Experimental program
Comparison scheme
Effect test

Embodiment 1

[0062] Example 1. Preparation of solutions / formulations for subcutaneous administration

[0063] A. A 2% carbidopa solution / formulation was prepared by adding a pre-warmed 0.1% sodium bisulfite solution to carbidopa [ASSIAL Ltd.]. Arginine (Merck) was added to obtain a final molar ratio of CD(carbidopa):Arg(arginine) of 1:1.2. The mixture was stirred at 60 °C until complete dissolution was obtained. Heating was stopped and the preparation was allowed to cool to RT; pH of 8.5. The solution was filtered through a sterile 0.22 μM PVDF membrane.

[0064] B. Prepare a 10% tolcapone solution / formulation as follows: by adding the corresponding amount of H 2 O was added to tolcapone (Synfine Research), a solution containing 10% tolcapone was prepared and arginine was added slowly with stirring to obtain a final molar ratio of 1:1. Stir the mixture until complete dissolution is obtained. After cooling, the pH of the solution was 7.8.

[0065] C. A solution containing 10% entacapo...

Embodiment 2

[0070] Embodiment 2. preparation preparation process

[0071] Levodopa (LD) and carbidopa (CD) formulations can be prepared as follows. However, as shown in Table A, the method of preparation has a significant impact on the final physical and chemical stability of the composition.

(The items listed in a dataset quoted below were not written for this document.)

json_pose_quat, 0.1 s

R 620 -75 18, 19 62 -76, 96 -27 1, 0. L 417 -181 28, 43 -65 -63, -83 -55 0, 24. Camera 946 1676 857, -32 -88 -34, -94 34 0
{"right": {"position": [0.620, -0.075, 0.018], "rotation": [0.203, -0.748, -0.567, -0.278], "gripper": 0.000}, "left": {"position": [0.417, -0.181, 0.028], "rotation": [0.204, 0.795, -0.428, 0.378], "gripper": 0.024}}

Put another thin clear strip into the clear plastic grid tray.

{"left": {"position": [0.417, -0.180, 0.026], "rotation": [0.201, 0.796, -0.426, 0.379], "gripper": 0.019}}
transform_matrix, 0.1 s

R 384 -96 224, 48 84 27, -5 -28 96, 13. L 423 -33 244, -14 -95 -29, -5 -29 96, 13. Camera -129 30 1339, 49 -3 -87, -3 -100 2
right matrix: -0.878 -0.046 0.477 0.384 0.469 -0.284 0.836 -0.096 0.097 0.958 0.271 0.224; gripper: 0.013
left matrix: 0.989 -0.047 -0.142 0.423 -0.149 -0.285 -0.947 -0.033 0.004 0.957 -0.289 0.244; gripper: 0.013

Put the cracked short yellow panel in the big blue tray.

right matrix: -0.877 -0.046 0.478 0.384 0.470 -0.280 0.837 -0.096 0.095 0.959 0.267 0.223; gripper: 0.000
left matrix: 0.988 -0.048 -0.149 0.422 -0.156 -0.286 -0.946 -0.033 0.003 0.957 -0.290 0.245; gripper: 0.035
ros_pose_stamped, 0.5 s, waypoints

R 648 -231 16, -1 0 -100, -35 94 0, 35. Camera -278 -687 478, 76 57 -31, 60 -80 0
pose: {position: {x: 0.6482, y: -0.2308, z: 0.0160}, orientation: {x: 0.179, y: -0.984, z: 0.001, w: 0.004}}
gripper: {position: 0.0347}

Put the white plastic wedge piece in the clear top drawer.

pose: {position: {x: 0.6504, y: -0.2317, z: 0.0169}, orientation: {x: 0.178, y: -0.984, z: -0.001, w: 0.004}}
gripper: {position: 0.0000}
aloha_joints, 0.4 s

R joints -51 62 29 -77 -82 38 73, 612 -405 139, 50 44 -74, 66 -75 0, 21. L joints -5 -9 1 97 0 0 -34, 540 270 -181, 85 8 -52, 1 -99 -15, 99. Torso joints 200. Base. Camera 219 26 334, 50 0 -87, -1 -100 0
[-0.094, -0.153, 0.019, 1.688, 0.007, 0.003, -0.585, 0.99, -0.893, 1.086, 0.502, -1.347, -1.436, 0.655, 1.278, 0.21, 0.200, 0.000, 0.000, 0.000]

[0072] Method 1 (L-Arg solution) . L-Arg and Na-Bis (sodium bisulfate) were dissolved in water. The solution was added to the LD and CD powders. The mixture was heated and stirred at 75 °C for 13 min until complete dissolution. The LD / CD solution was kept at RT for 10 min to cool down.

[0073] Method 2 (all powders together) . All powders (LD, CD and L-Arg) were weighed and water containing Na-Bis was added. The suspension was heated and stirred at 75 °C for 13 min until completely dissolved. The LD / CD solution was kept at RT for 10 min to cool down.

[0074] Method 3 (same as 2 but without Na-Bis preheat) . All powders (LD, CD and L-Arg) were weighed together and water was added. ...

Embodiment 3

[0087] Example 3. Effect of arginine on the long-term stability of levodopa and levodopa / carbidopa compositions

[0088] Prepare liquid formulations with levodopa, carbidopa and arginine using the procedure outlined in Example 2, and compare studies prepared with different concentrations of arginine, and / or amino sugars (e.g. meglumine) , and / or sugar (eg dextrose), and / or base (NaOH), or other basic amino acids (eg lysine, histidine) formulations. The results are shown in Table B.

[0089] Form B

[0090]

[0091] * Lys - lysine; His - histidine; Arg - arginine; Dex - dextrose; Meg - methylglumine; NA - not available.

[0092] Table B shows that arginine forms stable solutions with high concentrations of levodopa and carbidopa (>2.5%) at molar ratios <1:2.5, whereas with other basic amino acids, LD Not even soluble. At molar ratios of LD / CD to arginine of 1:<2, solutions have no long-term stability unless meglumine or another counterion is used, and meglumine can be u...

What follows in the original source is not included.